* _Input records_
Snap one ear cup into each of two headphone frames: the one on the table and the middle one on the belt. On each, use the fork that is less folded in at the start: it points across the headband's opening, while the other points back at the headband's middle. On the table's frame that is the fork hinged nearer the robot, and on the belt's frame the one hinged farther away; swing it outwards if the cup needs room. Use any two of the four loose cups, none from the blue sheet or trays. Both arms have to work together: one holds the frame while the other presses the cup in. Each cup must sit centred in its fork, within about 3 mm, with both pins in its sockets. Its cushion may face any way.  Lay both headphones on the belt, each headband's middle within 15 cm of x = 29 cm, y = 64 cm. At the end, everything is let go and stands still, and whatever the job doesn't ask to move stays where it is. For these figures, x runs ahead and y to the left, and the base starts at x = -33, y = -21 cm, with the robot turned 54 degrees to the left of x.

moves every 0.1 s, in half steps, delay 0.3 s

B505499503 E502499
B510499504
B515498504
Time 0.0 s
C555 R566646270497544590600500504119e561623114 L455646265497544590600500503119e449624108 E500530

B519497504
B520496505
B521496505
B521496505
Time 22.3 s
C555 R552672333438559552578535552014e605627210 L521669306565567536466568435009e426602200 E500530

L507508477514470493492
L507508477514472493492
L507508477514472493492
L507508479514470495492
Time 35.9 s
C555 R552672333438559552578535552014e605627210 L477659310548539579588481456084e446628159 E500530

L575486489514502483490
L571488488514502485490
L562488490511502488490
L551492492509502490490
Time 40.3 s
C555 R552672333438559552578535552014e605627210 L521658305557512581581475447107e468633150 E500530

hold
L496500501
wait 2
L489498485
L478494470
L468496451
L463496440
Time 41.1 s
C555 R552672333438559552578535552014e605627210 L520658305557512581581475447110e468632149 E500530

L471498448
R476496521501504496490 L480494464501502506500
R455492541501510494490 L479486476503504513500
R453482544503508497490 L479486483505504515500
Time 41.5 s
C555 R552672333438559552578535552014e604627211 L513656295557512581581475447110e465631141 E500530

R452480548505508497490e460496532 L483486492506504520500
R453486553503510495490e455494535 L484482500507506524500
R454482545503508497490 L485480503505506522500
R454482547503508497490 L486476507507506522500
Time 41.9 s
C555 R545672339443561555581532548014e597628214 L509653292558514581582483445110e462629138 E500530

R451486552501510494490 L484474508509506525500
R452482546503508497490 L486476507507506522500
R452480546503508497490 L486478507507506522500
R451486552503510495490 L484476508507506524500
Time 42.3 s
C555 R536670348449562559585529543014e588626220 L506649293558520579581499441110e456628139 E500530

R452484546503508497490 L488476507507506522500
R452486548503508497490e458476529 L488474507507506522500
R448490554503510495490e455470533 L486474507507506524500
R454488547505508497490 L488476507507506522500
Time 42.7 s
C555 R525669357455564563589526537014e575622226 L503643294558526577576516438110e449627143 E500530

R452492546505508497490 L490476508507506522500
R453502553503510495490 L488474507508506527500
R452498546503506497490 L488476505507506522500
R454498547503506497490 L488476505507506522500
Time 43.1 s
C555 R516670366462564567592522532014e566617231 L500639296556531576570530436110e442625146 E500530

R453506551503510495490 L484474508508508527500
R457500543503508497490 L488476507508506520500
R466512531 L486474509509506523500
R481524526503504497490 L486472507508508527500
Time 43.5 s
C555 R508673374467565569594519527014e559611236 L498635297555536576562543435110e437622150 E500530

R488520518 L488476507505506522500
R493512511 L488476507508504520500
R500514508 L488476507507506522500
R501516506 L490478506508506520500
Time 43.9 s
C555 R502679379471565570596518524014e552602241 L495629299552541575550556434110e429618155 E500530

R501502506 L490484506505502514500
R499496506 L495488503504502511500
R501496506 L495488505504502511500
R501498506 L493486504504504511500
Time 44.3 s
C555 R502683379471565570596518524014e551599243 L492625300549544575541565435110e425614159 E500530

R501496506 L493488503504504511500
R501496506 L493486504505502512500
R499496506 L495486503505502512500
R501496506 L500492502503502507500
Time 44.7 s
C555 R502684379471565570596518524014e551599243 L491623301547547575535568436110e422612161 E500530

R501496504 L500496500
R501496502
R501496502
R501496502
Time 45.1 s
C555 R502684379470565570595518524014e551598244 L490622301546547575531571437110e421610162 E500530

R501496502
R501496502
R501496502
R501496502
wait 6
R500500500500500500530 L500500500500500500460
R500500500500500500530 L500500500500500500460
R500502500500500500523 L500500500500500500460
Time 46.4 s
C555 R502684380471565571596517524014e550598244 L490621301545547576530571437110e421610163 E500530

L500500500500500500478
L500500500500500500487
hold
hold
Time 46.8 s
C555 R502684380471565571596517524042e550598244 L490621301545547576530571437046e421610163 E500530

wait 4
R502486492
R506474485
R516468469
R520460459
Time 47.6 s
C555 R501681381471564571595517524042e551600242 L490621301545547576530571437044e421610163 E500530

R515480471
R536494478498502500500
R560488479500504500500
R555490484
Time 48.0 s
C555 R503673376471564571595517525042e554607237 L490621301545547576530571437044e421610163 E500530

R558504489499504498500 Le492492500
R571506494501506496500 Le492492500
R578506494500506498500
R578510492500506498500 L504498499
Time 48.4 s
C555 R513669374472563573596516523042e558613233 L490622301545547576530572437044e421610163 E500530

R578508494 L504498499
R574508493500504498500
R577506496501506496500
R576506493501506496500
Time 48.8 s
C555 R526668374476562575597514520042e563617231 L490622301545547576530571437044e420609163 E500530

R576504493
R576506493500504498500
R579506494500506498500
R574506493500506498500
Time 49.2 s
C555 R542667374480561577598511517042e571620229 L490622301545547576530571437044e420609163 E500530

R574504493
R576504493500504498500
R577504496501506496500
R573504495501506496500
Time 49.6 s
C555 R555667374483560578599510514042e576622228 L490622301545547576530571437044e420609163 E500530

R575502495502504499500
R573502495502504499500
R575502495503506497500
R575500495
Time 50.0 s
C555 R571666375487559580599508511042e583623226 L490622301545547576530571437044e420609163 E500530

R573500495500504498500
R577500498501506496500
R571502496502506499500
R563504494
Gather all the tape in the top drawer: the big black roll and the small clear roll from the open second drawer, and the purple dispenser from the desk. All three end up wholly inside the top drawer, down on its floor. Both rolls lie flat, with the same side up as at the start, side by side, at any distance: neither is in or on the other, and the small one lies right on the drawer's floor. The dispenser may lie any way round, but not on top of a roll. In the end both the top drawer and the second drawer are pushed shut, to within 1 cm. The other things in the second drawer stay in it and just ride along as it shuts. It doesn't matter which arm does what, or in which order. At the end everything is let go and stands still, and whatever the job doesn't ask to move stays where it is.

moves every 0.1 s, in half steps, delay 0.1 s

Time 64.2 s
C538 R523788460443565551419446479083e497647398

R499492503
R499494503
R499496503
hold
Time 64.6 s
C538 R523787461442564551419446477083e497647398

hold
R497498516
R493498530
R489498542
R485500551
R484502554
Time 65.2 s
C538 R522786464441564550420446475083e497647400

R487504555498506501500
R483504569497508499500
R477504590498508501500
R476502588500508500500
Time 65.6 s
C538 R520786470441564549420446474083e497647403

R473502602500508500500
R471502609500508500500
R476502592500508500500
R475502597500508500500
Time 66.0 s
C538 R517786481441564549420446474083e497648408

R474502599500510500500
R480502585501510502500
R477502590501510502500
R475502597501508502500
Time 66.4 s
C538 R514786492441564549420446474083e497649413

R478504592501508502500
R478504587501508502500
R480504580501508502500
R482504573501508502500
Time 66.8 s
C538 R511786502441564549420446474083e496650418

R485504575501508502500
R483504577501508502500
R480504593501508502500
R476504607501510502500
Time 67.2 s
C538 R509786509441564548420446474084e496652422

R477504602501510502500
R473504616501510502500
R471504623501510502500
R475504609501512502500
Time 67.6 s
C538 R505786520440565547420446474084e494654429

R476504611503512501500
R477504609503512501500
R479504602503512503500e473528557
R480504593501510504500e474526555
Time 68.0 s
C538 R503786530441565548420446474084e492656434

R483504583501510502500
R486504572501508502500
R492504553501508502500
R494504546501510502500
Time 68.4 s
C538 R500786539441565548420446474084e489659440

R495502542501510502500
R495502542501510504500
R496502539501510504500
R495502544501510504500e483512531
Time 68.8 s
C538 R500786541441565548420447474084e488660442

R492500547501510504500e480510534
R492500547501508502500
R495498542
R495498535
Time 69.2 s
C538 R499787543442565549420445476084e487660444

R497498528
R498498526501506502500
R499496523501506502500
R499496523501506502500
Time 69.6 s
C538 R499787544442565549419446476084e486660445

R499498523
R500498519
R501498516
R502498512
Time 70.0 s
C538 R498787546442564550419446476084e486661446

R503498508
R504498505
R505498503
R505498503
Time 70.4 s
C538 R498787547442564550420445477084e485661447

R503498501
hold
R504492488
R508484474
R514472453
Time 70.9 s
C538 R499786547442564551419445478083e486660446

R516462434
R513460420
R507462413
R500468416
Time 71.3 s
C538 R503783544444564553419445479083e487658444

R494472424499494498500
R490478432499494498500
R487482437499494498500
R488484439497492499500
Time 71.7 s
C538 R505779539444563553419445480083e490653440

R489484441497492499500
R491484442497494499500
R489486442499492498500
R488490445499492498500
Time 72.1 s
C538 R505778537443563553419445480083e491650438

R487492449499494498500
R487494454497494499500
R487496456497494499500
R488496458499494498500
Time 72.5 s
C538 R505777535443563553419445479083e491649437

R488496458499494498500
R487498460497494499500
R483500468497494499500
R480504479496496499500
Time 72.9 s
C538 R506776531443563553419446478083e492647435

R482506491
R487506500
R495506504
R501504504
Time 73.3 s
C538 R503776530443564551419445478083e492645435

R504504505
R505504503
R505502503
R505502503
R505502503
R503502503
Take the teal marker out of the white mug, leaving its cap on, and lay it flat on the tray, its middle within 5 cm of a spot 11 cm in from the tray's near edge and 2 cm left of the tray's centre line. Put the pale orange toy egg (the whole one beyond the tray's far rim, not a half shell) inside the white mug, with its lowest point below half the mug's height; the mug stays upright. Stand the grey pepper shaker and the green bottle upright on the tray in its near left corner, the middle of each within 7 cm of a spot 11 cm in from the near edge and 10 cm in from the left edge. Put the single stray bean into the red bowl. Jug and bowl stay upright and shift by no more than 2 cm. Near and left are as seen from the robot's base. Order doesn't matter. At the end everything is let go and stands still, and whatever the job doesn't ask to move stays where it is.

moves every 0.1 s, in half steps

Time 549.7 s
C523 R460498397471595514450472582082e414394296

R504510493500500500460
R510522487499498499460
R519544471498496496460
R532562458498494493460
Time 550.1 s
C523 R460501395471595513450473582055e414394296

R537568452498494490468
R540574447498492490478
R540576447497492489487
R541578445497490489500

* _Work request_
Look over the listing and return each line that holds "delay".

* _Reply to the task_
moves every 0.1 s, in half steps, delay 0.3 s
moves every 0.1 s, in half steps, delay 0.1 s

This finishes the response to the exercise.